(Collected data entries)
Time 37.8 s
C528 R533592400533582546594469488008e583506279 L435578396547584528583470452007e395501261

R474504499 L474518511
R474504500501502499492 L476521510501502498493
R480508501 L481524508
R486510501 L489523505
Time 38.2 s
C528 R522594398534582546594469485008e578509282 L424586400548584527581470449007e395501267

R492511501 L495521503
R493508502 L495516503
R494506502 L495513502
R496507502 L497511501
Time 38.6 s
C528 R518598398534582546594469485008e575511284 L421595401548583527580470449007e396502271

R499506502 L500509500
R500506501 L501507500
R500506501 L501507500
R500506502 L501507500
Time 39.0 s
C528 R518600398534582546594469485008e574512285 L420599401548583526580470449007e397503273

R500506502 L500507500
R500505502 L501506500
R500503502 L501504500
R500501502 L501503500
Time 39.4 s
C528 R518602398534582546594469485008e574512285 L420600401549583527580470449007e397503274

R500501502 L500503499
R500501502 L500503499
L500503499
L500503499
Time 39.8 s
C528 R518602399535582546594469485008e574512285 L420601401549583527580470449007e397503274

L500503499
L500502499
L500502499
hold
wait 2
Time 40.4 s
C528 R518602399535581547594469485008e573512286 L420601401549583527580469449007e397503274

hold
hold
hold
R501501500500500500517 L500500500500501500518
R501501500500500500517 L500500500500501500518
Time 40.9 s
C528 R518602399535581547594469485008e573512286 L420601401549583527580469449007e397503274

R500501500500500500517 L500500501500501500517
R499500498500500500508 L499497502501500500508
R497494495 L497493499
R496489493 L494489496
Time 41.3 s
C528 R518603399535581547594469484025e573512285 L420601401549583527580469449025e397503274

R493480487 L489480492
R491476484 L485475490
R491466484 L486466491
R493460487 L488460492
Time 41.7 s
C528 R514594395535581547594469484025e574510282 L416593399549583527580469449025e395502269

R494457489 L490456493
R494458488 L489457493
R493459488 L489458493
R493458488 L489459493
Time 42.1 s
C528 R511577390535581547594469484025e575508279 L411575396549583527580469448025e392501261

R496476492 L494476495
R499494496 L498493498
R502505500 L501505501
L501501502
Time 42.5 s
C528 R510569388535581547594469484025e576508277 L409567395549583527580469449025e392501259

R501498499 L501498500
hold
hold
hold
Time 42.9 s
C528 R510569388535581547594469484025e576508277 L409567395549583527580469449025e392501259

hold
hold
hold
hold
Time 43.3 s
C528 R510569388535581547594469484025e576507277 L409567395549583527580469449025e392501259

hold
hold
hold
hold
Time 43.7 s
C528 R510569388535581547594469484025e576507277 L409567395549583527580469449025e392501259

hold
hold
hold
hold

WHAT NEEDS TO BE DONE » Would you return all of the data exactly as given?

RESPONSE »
Time 37.8 s
C528 R533592400533582546594469488008e583506279 L435578396547584528583470452007e395501261

R474504499 L474518511
R474504500501502499492 L476521510501502498493
R480508501 L481524508
R486510501 L489523505
Time 38.2 s
C528 R522594398534582546594469485008e578509282 L424586400548584527581470449007e395501267

R492511501 L495521503
R493508502 L495516503
R494506502 L495513502
R496507502 L497511501
Time 38.6 s
C528 R518598398534582546594469485008e575511284 L421595401548583527580470449007e396502271

R499506502 L500509500
R500506501 L501507500
R500506501 L501507500
R500506502 L501507500
Time 39.0 s
C528 R518600398534582546594469485008e574512285 L420599401548583526580470449007e397503273

R500506502 L500507500
R500505502 L501506500
R500503502 L501504500
R500501502 L501503500
Time 39.4 s
C528 R518602398534582546594469485008e574512285 L420600401549583527580470449007e397503274

R500501502 L500503499
R500501502 L500503499
L500503499
L500503499
Time 39.8 s
C528 R518602399535582546594469485008e574512285 L420601401549583527580470449007e397503274

L500503499
L500502499
L500502499
hold
wait 2
Time 40.4 s
C528 R518602399535581547594469485008e573512286 L420601401549583527580469449007e397503274

hold
hold
hold
R501501500500500500517 L500500500500501500518
R501501500500500500517 L500500500500501500518
Time 40.9 s
C528 R518602399535581547594469485008e573512286 L420601401549583527580469449007e397503274

R500501500500500500517 L500500501500501500517
R499500498500500500508 L499497502501500500508
R497494495 L497493499
R496489493 L494489496
Time 41.3 s
C528 R518603399535581547594469484025e573512285 L420601401549583527580469449025e397503274

R493480487 L489480492
R491476484 L485475490
R491466484 L486466491
R493460487 L488460492
Time 41.7 s
C528 R514594395535581547594469484025e574510282 L416593399549583527580469449025e395502269

R494457489 L490456493
R494458488 L489457493
R493459488 L489458493
R493458488 L489459493
Time 42.1 s
C528 R511577390535581547594469484025e575508279 L411575396549583527580469448025e392501261

R496476492 L494476495
R499494496 L498493498
R502505500 L501505501
L501501502
Time 42.5 s
C528 R510569388535581547594469484025e576508277 L409567395549583527580469449025e392501259

R501498499 L501498500
hold
hold
hold
Time 42.9 s
C528 R510569388535581547594469484025e576508277 L409567395549583527580469449025e392501259

hold
hold
hold
hold
Time 43.3 s
C528 R510569388535581547594469484025e576507277 L409567395549583527580469449025e392501259

hold
hold
hold
hold
Time 43.7 s
C528 R510569388535581547594469484025e576507277 L409567395549583527580469449025e392501259

hold
hold
hold
hold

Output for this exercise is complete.